La défense de la liberté est au cœur des manifestations contre la politique sanitaire de l’exécutif. Evoquer un tel principe ne doit cependant pas se faire indépendamment d’un débat clair et argumenté, explique le sociologue Jean-Claude Kaufmann, dans une tribune au « Monde ».
Tribune. Dans de nombreux pays, et particulièrement en France avec les nouvelles manifestations du samedi, des oppositionnels se regroupent autour d’un slogan clair et mobilisateur : la défense de la liberté, supposée menacée par la montée d’un autoritarisme étatique, voire, pour certains, d’une dictature sanitaire. « J’ai le droit de ne pas me faire vacciner, c’est ma liberté ! »
Face à cette importante minorité ancrée dans ses convictions, médecins, scientifiques, journalistes ou politiques, malgré la solidité quasi irréfutable des arguments en faveur du vaccin, non seulement ne parviennent pas à convaincre ceux qui ne veulent rien entendre, mais de plus sont eux-mêmes envahis par un malaise qui rend parfois leurs propos hésitants.
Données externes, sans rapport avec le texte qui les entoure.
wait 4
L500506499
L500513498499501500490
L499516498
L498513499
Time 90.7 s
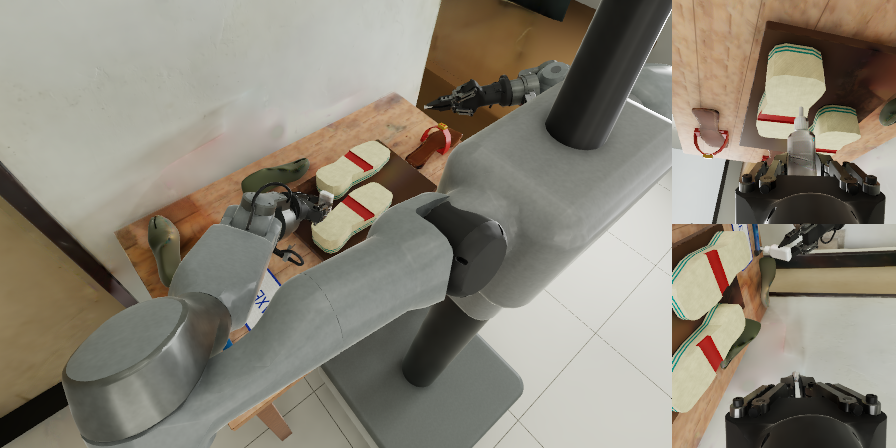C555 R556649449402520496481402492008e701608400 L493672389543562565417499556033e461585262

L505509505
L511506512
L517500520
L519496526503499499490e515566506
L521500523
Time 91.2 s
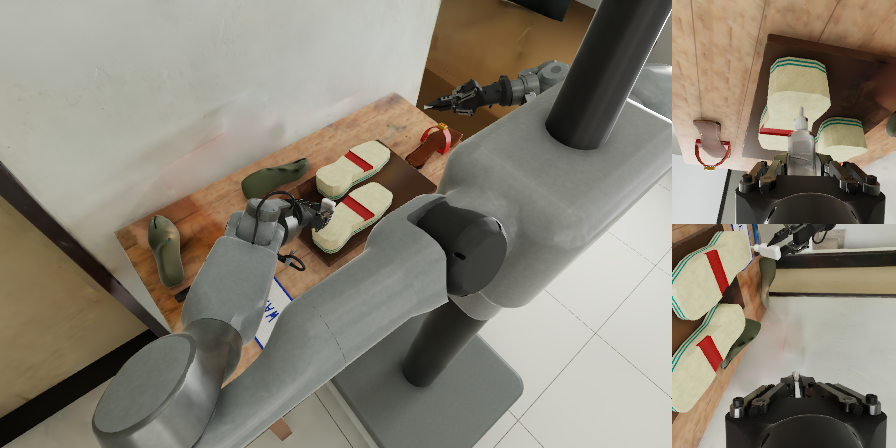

Car il n’est jamais aisé de prendre position contre la liberté individuelle dans une société qui l’inscrit comme un principe fondateur.
Il me semble essentiel de dissiper ce malaise, en faisant le clair sur la question des libertés ; nous confondons en effet beaucoup trop le principe et la réalité.
Sentiment d’autonomie individuelle
Le principe de la liberté individuelle fonde non seulement la démocratie politique, mais aussi, beaucoup plus largement, le processus de démocratisation individuelle, qui ne cesse de s’élargir : nous décidons de plus en plus par nous-mêmes et pour nous-mêmes, dans les domaines les plus divers, inventant notre propre morale et notre vérité.
Ce nouveau type de société produit à la fois un élargissement des libertés concrètes dans certains domaines et un fractionnement des communautés d’opinion qui implique paradoxalement une inexorable montée des normes et interdits de toutes sortes pour assurer les conditions du vivre-ensemble.
Il faut le dire et le répéter : dans aucune société auparavant, des limitations administratives de la liberté individuelle n’ont été aussi nombreuses qu’aujourd’hui ; qu’il s’agisse des règles d’urbanisme pour construire une maison ou des conseils très appuyés pour bien se nourrir. Et, quand la norme ne s’impose pas, quand le conseil ne se fait pas trop insistant, j’avais repéré, dans plusieurs enquêtes, la quête angoissée de ce qui était « normal » et de ce qui ne l’était pas avant d’adopter son propre comportement.
Nous sommes tellement grisés par notre sentiment d’autonomie individuelle que nous refusons de voir qu’il se déploie à l’intérieur de cadres de plus en plus contraignants, spécialement pour tout ce qui touche à la santé ou en cas de crise (ce que nous sommes en train de vivre résumant les deux). Les mesures disciplinaires actuelles n’ont donc rien de surprenant ; elles s’intègrent dans un irrépressible mouvement historique.
Se positionner abstraitement pour la liberté n’a donc aucun sens, de même qu’il est ridicule (et dangereux) de revendiquer le droit de rouler à gauche ou de passer au feu rouge plutôt qu’au vert. « C’est ma liberté ! » ne peut s’appliquer n’importe quand et n’importe comment.
Prises de positions extrêmes
Pour savoir si la revendication est ou non recevable, il est nécessaire de définir précisément le contexte et d’analyser l’impératif supérieur qui, au nom du bien commun, impose une restriction des libertés.
Ici, le débat doit effectivement s’ouvrir, car de nombreuses dérives autoritaires sont possibles, des instrumentalisations du risque pour intensifier abusivement une contrainte disciplinaire facilitant l’exercice du pouvoir. Nous avons à la fois besoin d’un intense débat démocratique, et d’un débat précis, argumenté. La liberté pour l’essentiel se gagne à petits pas, dans les détails.
Hélas, les nouvelles conditions du débat dans la société des convictions personnelles portent au contraire à des prises de positions extrêmes, intransigeantes et passionnées, spécialement dans les mouvances complotistes antisystème. Or ceux qui croient ainsi lutter au nom de la liberté ne font qu’accentuer les clivages et renforcer les tenants d’un autoritarisme plus marqué.
Il serait sans doute urgent de comprendre que ce si beau principe de la liberté individuelle s’exerce en fait dans un périmètre infiniment plus étroit que ce que nous imaginons ; il faut arrêter de rêver et regarder la réalité en face.
Jean-Claude Kaufmann est sociologue, directeur de recherche honoraire au CNRS. Il est notamment l’auteur de « C’est fatigant la liberté, une leçon de la crise » (L’Observatoire, 2021, 224 pages.